En manos del Presidente, y en las de la mayoría con que contaba en el Congreso, estaba la solución definitiva del problema. Los federalistas presentaron diversas proposiciones, que por considerarlas exageradas y un tanto comprometedoras fueron desechadas, y en definitiva se adoptó la que fué presentada por S. Smith, Representante por Maryland. Nada se decía en dicha proposición sobre el asunto de que se trataba. Se juzgó discreto limitarse a autorizar al Presidente de la República para gastar hasta la cantidad de dos millones de pesos en las atenciones que se originaran.

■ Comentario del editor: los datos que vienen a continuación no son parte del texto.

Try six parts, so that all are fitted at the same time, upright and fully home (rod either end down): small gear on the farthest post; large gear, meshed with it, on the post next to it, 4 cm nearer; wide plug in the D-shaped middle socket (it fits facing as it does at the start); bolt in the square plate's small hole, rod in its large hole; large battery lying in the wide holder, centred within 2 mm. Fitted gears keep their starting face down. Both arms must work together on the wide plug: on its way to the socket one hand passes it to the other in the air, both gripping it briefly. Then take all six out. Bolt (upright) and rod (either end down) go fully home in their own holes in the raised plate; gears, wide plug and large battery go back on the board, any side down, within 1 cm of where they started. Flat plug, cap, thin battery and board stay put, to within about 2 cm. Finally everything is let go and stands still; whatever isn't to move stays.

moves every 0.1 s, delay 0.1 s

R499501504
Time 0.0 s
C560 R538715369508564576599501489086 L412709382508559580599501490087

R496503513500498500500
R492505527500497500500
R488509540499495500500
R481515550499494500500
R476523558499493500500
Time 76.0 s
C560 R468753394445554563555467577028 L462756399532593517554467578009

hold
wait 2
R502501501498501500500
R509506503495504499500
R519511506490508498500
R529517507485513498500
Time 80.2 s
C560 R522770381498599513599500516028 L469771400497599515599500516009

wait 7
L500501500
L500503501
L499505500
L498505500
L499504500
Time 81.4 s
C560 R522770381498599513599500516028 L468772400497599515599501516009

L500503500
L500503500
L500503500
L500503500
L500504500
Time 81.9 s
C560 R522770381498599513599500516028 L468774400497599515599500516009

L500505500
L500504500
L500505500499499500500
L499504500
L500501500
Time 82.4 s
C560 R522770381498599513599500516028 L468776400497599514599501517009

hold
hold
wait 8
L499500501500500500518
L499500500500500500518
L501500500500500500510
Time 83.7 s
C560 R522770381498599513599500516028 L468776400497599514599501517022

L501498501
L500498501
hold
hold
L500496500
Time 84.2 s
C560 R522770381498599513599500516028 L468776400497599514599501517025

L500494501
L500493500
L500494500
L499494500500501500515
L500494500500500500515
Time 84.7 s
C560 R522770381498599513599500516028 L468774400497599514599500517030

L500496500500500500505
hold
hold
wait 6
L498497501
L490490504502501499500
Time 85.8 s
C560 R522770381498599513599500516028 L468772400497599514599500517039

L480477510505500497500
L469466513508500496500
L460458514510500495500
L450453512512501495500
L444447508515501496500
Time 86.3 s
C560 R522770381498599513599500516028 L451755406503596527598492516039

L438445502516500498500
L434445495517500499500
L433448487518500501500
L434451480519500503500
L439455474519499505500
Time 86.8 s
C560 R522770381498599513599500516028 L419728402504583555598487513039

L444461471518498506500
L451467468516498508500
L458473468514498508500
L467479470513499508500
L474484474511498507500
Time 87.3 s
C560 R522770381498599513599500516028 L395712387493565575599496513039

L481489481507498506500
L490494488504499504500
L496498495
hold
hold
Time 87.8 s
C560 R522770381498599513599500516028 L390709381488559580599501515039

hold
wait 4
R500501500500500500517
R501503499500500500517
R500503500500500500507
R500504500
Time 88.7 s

A pesar de los términos de esta proposición, el Congreso, pocas semanas después, autorizó el alistamiento de ochenta mil voluntarios; y el propio Presidente no descuidó un detalle en los preparativos para la guerra, pues creía indispensable llegar a ella si fracasaban las negociaciones que se proponía iniciar. Jefferson no tenía otro propósito que el de obtener garantías, "que aseguraran los derechos e intereses de los Estados Unidos con respecto a la navegación del Mississippi y al territorio bañado por su ribera oriental". Así lo hizo constar en su Mensaje al Senado el 11 de enero de 1803. Para lograr esa finalidad, juzgó que lo más conveniente era comprar a Francia la parte situada al Este de la margen de dicho río, y a España la llamada Florida Occidental, ya que entre ésta y la Louisiana corría el Mississippi en la última parte de su curso. En ese sentido le confirió instrucciones a Robert R. Livingston, Ministro en París, y a Charles Pinckney, que lo era en Madrid. Además se nombró a James Monroe Enviado Extraordinario y Ministro Plenipotenciario, a fin de que actuara de acuerdo con aquellos dos.
No creían los comisionados que les fuera fácil conseguir sus propósitos, pues aunque la posesión de un sitio en la desembocadura del río Mississippi para depositar las mercancías, y la adquisición, además, de parte de la Florida Occidental, representaba muy poco para Francia, había llegado a noticias de aquéllos que Napoleón, en su afán de abatir el poder de Inglaterra, pensaba formar en América un imperio colonial más vasto e importante que el Canadá.